Filesystem journal” - that’s the buzzword!

I completely forgot about that as my old Win app was for FAT variants
(which don’t offer journaling) and NTFS (which is disabled by default).

If rsync uses filesystem journals/ loggings then it’s no surprise
that it is so quick in identifying changes.

BTW
Meanwhile it should become clear that I chose the wrong title for this thread
at the first time. It should be something like:
“Time consumption for identifying the changes for a mirror update”.
Please excuse, being a newbie this probably happens.

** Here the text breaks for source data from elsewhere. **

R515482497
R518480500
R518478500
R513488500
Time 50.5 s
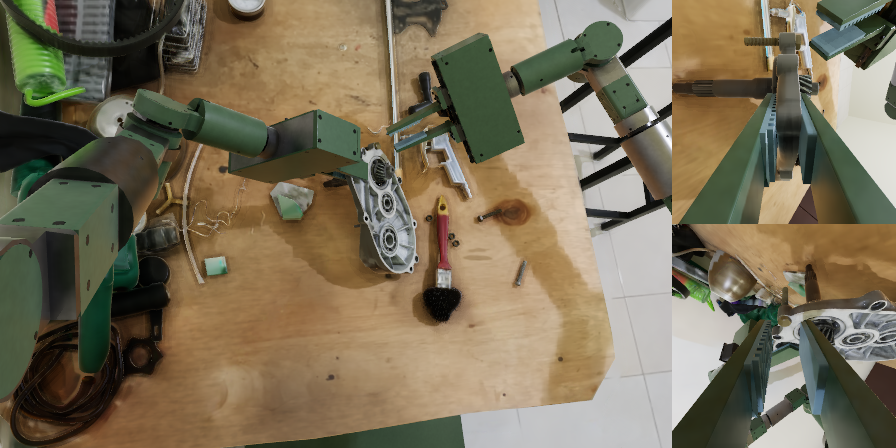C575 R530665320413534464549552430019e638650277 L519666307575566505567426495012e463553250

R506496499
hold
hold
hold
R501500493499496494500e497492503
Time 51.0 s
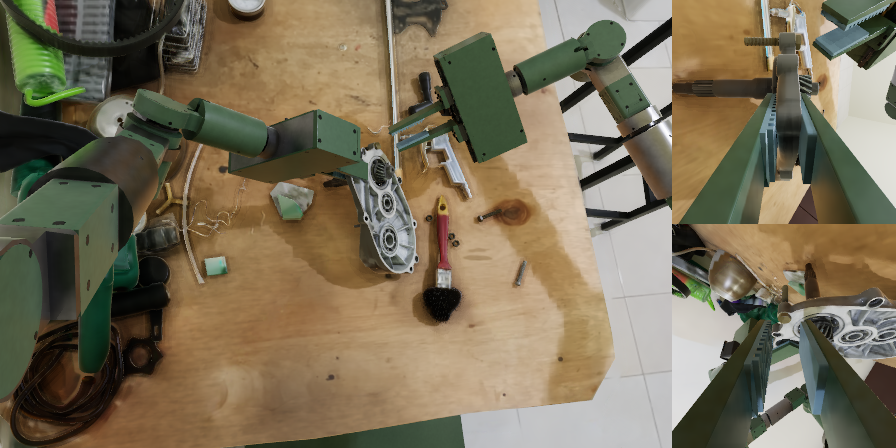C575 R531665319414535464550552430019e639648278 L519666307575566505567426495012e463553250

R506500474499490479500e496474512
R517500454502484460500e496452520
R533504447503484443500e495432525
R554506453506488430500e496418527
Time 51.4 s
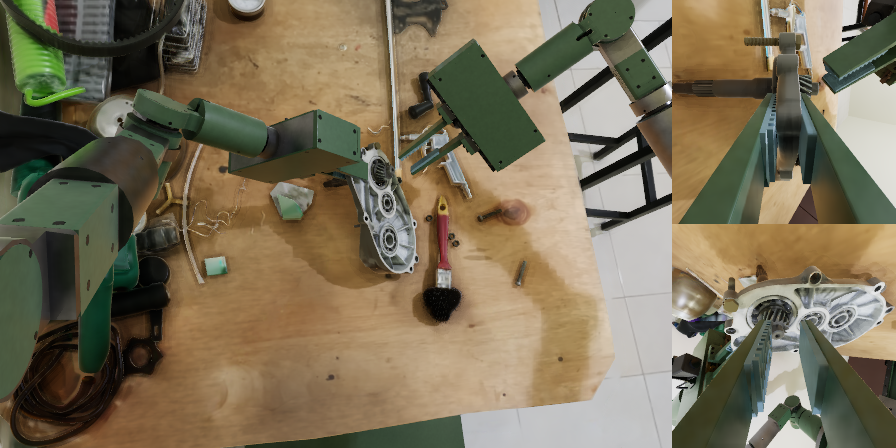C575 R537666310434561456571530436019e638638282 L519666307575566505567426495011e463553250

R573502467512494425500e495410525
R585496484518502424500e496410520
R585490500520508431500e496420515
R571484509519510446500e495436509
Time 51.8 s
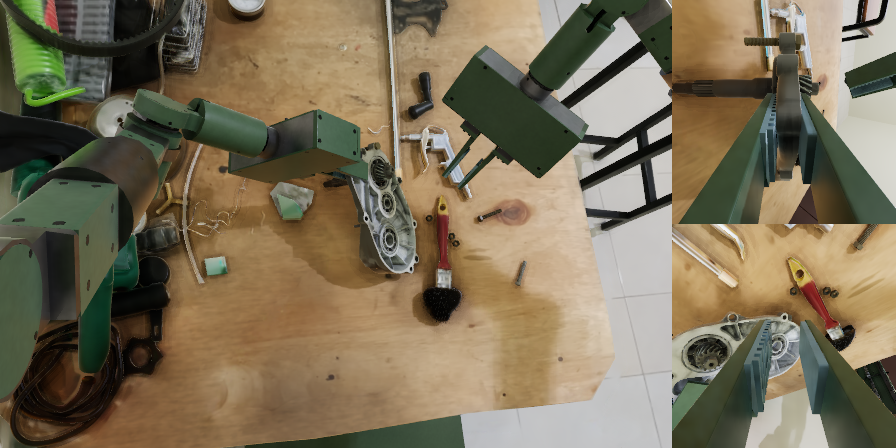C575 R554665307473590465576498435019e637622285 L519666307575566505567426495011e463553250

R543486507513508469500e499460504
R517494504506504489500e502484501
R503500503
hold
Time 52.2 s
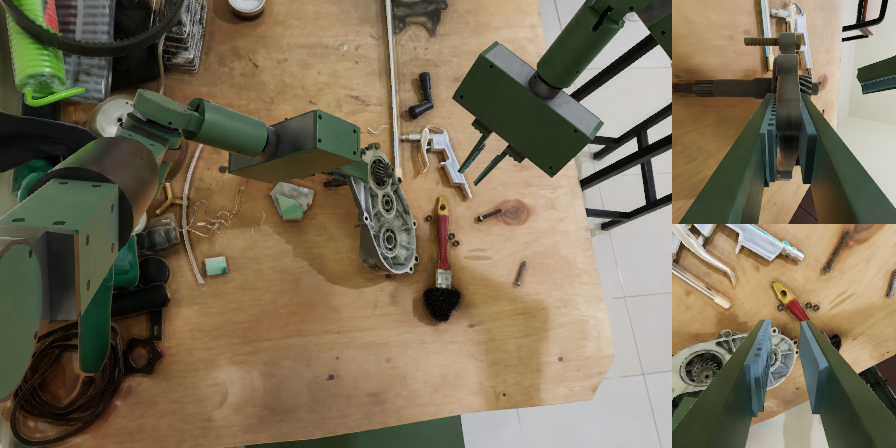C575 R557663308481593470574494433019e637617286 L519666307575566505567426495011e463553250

No rsync does not use the journals/logging. Rsync is general purpose and doesn’t require a specific filesystem.

There are other tools available that are built to work only with the btrfs filesystem, and they implement time-machine like functionality. Btrfs isn’t a journaling file-system, it’s based on copy-on-write, which lends itself to keeping generations of a file and providing snapshots over time.

I think there are also backup utilities that take advantage of the kernel’s inotify and fsnotify file-system-monitoring to track file changes. Those tools would likely also be file-system neutral.

The main reason I continue to use rsync, is I’m used to it, and it’s proved to be pretty reliable over the decades. There are probably faster and better options. The time taken by rsync has not bothered me enough to look elsewhere. If I were to change, that would require considerable investment in time for re-scripting online, offline and offsite backups. If you’re starting from scratch, it would be well worth looking around.